Impossible Circumstances by Syndarys

"Pregnant?!" Aragorn laughed, "You're joking! You are joking, arent you?"

Legolas scowled at him, "I'm not joking, it's the only possible answer... I'm pregnant, knocked up, up the duff, got a bun in the oven..."

"Okay, okay, we get the picture!" Frodo said, "But how?"

"Well Frodo, I would have thought at your age you knew about the birds and the bees, but here goes..." started Legolas.

"No!" Frodo quickly stopped Legolas from going into detail, "I know about the birds and the bees... but isnt it usually the female ones that end up preggers?" he asked.

"That was the theory... unfortunately, it seems I am the exception to all the rules!" Legolas was on a roll, full on sarcastic mode, thanks to the mood swings.

"Okay, this is gonnae sound wrong, but hey," Pippin started, having removed his snot covered jacket and placed it at the furthest side of the camp, "Who's the father?
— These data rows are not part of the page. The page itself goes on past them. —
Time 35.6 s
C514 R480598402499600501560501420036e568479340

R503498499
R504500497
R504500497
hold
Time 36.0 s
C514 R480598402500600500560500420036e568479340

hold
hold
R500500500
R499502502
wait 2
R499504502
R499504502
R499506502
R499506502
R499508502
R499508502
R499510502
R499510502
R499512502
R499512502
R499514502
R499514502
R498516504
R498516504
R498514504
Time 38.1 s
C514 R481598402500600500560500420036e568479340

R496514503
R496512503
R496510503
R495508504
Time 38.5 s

Or Mother... or, uhm... well, there's gotta be two people to, y'know, in order to get up the duff, so to speak... and, y'know, what with you being a guy n'all, I was wunderin' who the other person is..."

Legolas groaned and hung his head, "I dont know if he'd want you all to know," he mumbled.

"HE?!" Gimli, Boromir, Merry and Pippin exclaimed, before turning to the oddly quiet pair of Hobbits and other Human. "No reaction, Frodo? Sam?"

Frodo shrugged, "I'm gay; it doesnt phase me."

"Same here," added Sam.

"Why arent I surprised?" asked Merry.

"Because it was soooooo obvious, eejit!" Pippin clouted him across the head with his hand.

Boromir then turned to Aragorn with an evil smirk, "What about you Aragorn, whats your excuse for not reacting?"

Legolas butted in, "I think he'll react once it's finally sunk in... in about, 5, 4, 3, 2..."

"ARWEN'S GONNA KILL ME!" Aragorn cried out in horror.

"See?" said Legolas, still unmoving from his seat on the ground next to Aragorn.

The rest of the fellowship turned to stare wide eyed, and mouths open, like fly catchers.

"Of course, upon translation from 'Aragorn' to 'English' that little line does lose some of it's flare... what he means is 'I'm very pleased that Legolas is pregnant, and yes, thats right, I'm the father, and I care so much for my unborn child'" Legolas remarked, as he turned to Aragorn. Legolas then punched Aragorn in the stomach with all the strength he could muster.

"You bastard! You did this to me!" Legolas cried out while punching and kicking at Aragorn, whom had curled up in a ball, unwilling to retaliate in fear of hurting the pregnant Legolas.

After a couple of minutes, the rest of the fellowship decided that Aragorn had had what he deserved, and non-too-gently pulled Legolas off his badly beaten body.

".... owww..." said Aragorn as he moved onto his back, "pain, hurts, everywhere... owww..."

The rest of the group shrugged, and slung a blanket over him; he didnt look like he would be able to make it to where his bed had been laid out. They then decided to go to sleep for the night.

After about 20 minutes, Legolas sat bolt upright and looked around. He soon spotted what he was after, and crawled over toward it.

"Merry! Wake up!" Legolas shook the poor Hobbit in an attempt to wake him up.

"What?!?!" Merry cried out half asleep.

"I'm hungry, you're the best cook, make me something to eat," Legolas ordered.

"Bog off," Merry replied, before lying back down, and pulling his blanket over his head.

"Please Merry! Please! I'm starving here!!" Legolas whined.

"FINE!" Merry shouted, slinging the cover off him, "What d'ya want to eat?" he asked. Worst mistake ever made, if you ask me.

"Well... everything, I want mushrooms, and bacon, and eggs, and some bread to go with it, oh, and have you got any peas? Carrots? No? How about onions...?"

In the end, Legolas ended up eating best part of the fellowship's supplies in one meal, and much to the dismay of poor Merry, he didnt let the helpful Hobbit have any of it.

"You're a great friend, Merry, thanks!" Legolas said, heading back to his bedding with two bacon sandwiches, and an apple in his hands.

After Legolas had finally finished his bacon sandwiches and his apple, he finally got to sleep, and drempt of various things, such as killing Orcs, without being killed himself, and of killing Aragorn for what the man had done to him. Damn humans.